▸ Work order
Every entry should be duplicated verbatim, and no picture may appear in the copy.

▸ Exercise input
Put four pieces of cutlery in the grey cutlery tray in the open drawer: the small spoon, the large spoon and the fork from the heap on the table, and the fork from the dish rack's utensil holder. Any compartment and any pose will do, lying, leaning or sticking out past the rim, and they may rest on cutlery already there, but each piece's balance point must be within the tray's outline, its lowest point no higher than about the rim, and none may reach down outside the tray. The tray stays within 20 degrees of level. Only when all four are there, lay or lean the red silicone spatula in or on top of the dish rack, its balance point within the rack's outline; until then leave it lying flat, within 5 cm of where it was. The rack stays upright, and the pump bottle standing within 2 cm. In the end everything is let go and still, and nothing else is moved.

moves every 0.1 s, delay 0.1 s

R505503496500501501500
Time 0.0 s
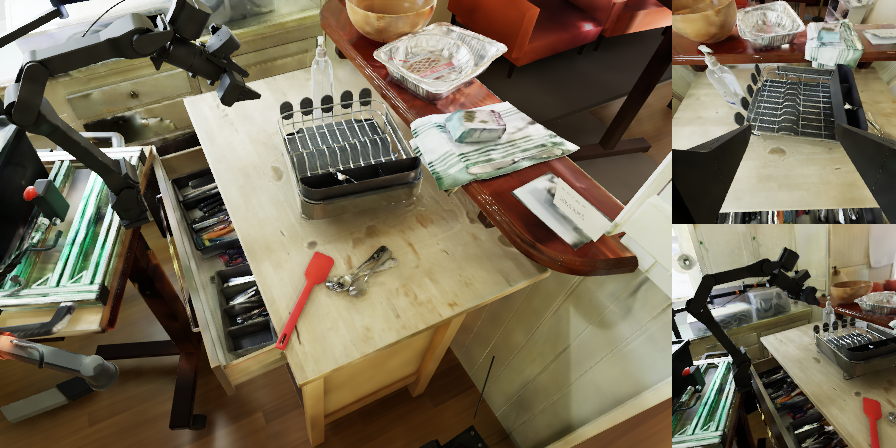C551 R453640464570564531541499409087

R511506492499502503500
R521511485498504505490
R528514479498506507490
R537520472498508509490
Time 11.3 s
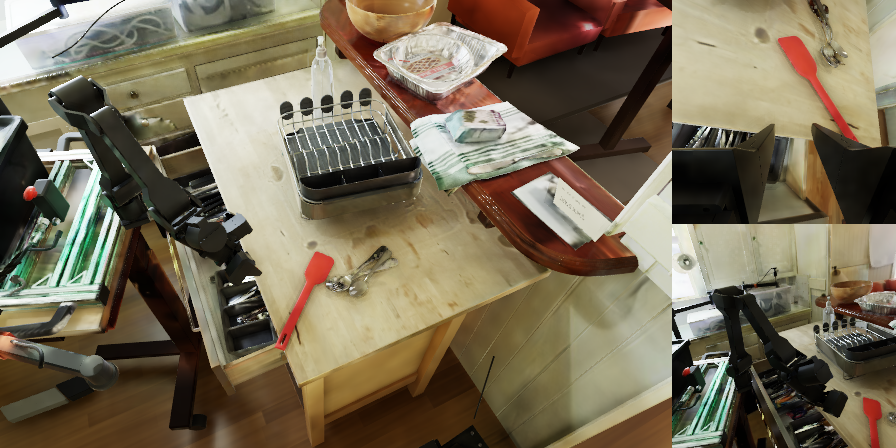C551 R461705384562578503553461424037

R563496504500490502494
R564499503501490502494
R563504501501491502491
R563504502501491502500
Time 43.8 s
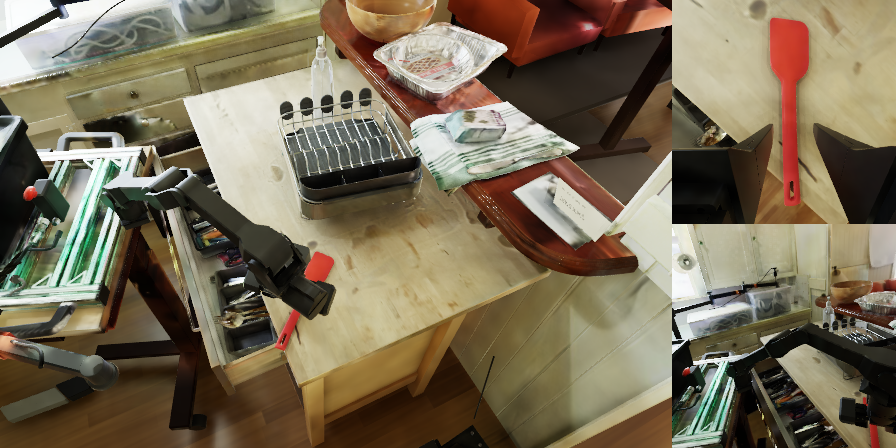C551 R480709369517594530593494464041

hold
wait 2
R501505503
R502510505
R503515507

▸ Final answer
Put four pieces of cutlery in the grey cutlery tray in the open drawer: the small spoon, the large spoon and the fork from the heap on the table, and the fork from the dish rack's utensil holder. Any compartment and any pose will do, lying, leaning or sticking out past the rim, and they may rest on cutlery already there, but each piece's balance point must be within the tray's outline, its lowest point no higher than about the rim, and none may reach down outside the tray. The tray stays within 20 degrees of level. Only when all four are there, lay or lean the red silicone spatula in or on top of the dish rack, its balance point within the rack's outline; until then leave it lying flat, within 5 cm of where it was. The rack stays upright, and the pump bottle standing within 2 cm. In the end everything is let go and still, and nothing else is moved.

moves every 0.1 s, delay 0.1 s

R505503496500501501500
Time 0.0 s
C551 R453640464570564531541499409087

R511506492499502503500
R521511485498504505490
R528514479498506507490
R537520472498508509490
Time 11.3 s
C551 R461705384562578503553461424037

R563496504500490502494
R564499503501490502494
R563504501501491502491
R563504502501491502500
Time 43.8 s
C551 R480709369517594530593494464041

hold
wait 2
R501505503
R502510505
R503515507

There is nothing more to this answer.